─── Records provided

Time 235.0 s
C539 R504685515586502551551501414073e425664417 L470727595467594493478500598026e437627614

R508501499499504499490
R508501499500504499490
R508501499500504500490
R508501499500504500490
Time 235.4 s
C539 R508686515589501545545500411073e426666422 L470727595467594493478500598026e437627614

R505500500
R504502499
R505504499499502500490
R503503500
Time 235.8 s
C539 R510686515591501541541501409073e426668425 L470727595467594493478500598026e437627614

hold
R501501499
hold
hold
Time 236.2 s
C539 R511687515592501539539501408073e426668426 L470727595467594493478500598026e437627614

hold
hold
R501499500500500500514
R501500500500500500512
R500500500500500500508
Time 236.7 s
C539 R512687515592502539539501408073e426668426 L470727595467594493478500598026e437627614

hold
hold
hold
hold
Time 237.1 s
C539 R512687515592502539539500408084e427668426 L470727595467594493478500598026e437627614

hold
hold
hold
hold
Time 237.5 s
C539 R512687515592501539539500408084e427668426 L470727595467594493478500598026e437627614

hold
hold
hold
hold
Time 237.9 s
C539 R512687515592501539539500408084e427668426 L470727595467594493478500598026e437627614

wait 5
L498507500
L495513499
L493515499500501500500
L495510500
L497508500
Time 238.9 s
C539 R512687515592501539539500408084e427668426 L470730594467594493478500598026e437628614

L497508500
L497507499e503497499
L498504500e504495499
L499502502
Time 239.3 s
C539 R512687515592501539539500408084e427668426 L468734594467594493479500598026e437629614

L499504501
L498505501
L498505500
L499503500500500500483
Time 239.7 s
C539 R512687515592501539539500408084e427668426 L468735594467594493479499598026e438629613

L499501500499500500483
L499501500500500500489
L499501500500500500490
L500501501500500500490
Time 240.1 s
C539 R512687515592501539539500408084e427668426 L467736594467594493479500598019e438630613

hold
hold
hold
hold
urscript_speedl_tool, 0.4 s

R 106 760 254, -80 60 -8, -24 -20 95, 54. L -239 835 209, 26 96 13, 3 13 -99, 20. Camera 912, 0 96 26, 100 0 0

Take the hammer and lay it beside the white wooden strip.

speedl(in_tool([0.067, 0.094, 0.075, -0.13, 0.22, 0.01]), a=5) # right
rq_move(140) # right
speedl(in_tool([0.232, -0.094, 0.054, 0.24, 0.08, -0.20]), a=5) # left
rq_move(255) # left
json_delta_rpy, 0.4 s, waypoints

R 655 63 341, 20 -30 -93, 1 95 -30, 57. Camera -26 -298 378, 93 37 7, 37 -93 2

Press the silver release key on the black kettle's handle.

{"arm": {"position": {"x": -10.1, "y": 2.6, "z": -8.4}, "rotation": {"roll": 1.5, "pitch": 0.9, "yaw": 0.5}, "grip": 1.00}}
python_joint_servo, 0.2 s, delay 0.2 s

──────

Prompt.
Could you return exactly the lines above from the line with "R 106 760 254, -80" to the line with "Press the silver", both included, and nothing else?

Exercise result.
R 106 760 254, -80 60 -8, -24 -20 95, 54. L -239 835 209, 26 96 13, 3 13 -99, 20. Camera 912, 0 96 26, 100 0 0

Take the hammer and lay it beside the white wooden strip.

speedl(in_tool([0.067, 0.094, 0.075, -0.13, 0.22, 0.01]), a=5) # right
rq_move(140) # right
speedl(in_tool([0.232, -0.094, 0.054, 0.24, 0.08, -0.20]), a=5) # left
rq_move(255) # left
json_delta_rpy, 0.4 s, waypoints

R 655 63 341, 20 -30 -93, 1 95 -30, 57. Camera -26 -298 378, 93 37 7, 37 -93 2

Press the silver release key on the black kettle's handle.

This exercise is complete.